There's no sense of "transition" here – as the album's an incredibly solid one, and stands with John Coltrane's best mid 60s work for Impulse – even if the session wasn't issued by the label until after his early death! The work builds strongly on the Love Supreme vibe – soaring, searching, and finding whole new space in jazz – but all with a unified conception that's driven by an unbridled sense of energy. The group here is the quartet with McCoy Tyner on piano, Jimmy Garrison on bass, and Elvin Jones on drums – and we're still quite puzzled why Impulse never managed to get this one released until a few years later!
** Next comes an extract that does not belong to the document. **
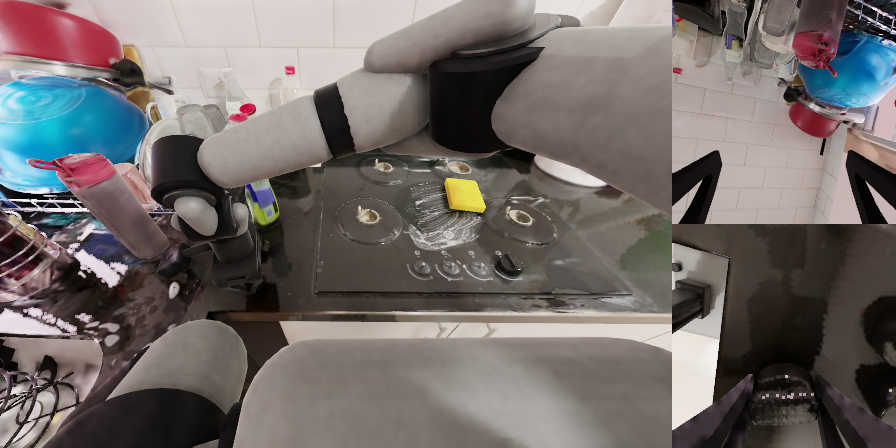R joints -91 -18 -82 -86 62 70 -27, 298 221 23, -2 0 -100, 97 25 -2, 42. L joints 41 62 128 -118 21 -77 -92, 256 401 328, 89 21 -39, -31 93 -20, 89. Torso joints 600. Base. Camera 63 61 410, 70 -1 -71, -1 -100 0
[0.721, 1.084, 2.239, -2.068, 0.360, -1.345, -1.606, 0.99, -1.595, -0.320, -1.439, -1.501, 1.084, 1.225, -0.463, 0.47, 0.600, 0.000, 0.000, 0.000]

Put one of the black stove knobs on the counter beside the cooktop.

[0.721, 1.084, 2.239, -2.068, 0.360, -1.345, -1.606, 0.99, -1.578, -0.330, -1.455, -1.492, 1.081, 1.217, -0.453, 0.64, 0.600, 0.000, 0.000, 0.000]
Titles include "Transition", "Dear Lord", and the side-long "Prayer and Meditation" suite.
Recorded on August 26, 1965 (and not released until after his death in heavily edited form), Sun Ship was the final recording by John Coltrane's quartet with drummer Elvin Jones, pianist McCoy Tyner, and bassist Jimmy Garrison. After nearly four years together, this band had achieved a vital collective identity. When Coltrane moved toward metrically free styles of rhythm and melody (with tunes often based on one chord or a short series of notes as themes), the quartet's rhythmic pulse and collective interplay evolved accordingly. The title track opens with a splintered theme. Garrison and Jones group dramatically around the leader's call, then rhythmically abstract the pulse; they imply a central rhythm more than state one.
John Coltrane and Pharoah Sanders, really setting fire here in a classic live performance from the mid 60s – one of those very long, open-ended concert dates that was arguably even more impressive than some of Coltrane's studio album! The set was recorded in 1965, but not issued until a few years after Coltrane's death – and it's an amazing representation of the bold steps forward that Trane was taking at the time – working with Sanders in a set of very spiritual expressions that run in these out, open ways that are even different from the Coltrane sound of the year before!
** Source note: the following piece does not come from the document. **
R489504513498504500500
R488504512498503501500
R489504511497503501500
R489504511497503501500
In the context of the decades since his passing and the legacy that's continued to grow, John Coltrane's Selflessness album bears an odd similarity to Bob Dylan's autobiographical book Chronicles. In Chronicles, Dylan tells the tale of his beginnings, jumping abruptly and confoundingly from his early years to life and work after his 1966 motorcycle accident, omitting any mention of his most popular and curious electric era. The contrast between these two eras becomes more vivid with the deletion of the years and events that bridged them. Released in 1965, Selflessness presents long-form pieces, likewise from two very distinct and separate eras of Coltrane's development.
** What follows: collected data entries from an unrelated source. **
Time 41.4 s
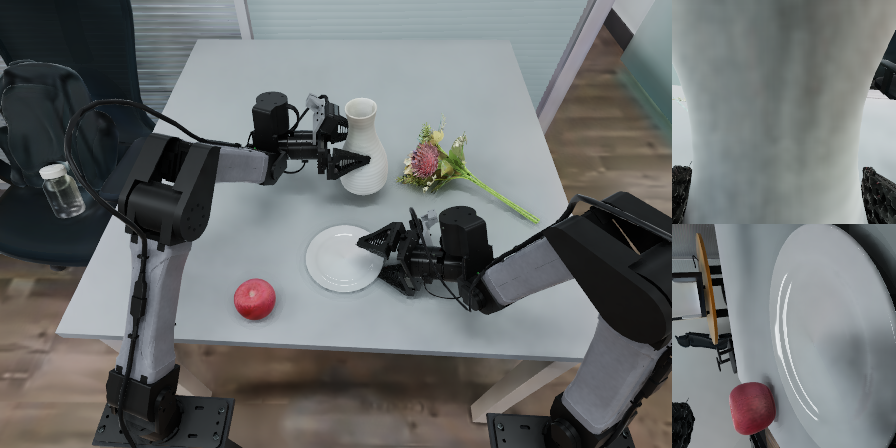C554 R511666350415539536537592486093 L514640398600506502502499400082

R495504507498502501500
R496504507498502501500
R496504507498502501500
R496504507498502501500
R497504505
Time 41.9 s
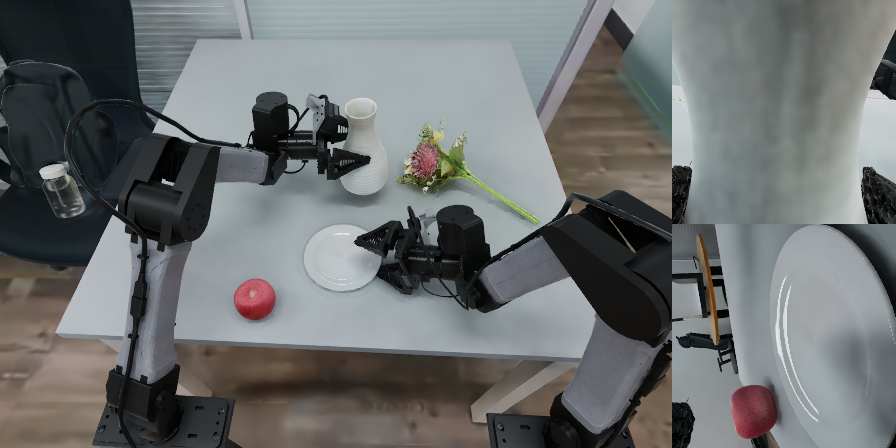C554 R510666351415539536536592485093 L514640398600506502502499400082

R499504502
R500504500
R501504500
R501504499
Issued in 1968, more than a year after John Coltrane's death, Cosmic Music is co-credited to John and Alice Coltrane. Trane appears on only two of the four tracks here (they are also the longest): "Manifestation" and "Dr. King." They were both cut in February of 1966 at Coast Recorders in San Francisco, with the great saxophonist fronting his final quintet with Alice, Pharoah Sanders, Jimmy Garrison, Rashied Ali, and Ray Appleton adding percussion. "Manifestation" is also the first recorded instance of Sanders playing the piccolo in addition to his tenor saxophone; he takes an extended solo on the instrument. "Dr. King" was written to honor the civil rights leader during his lifetime. King's assassination occurred less than a year after the saxophonist's death.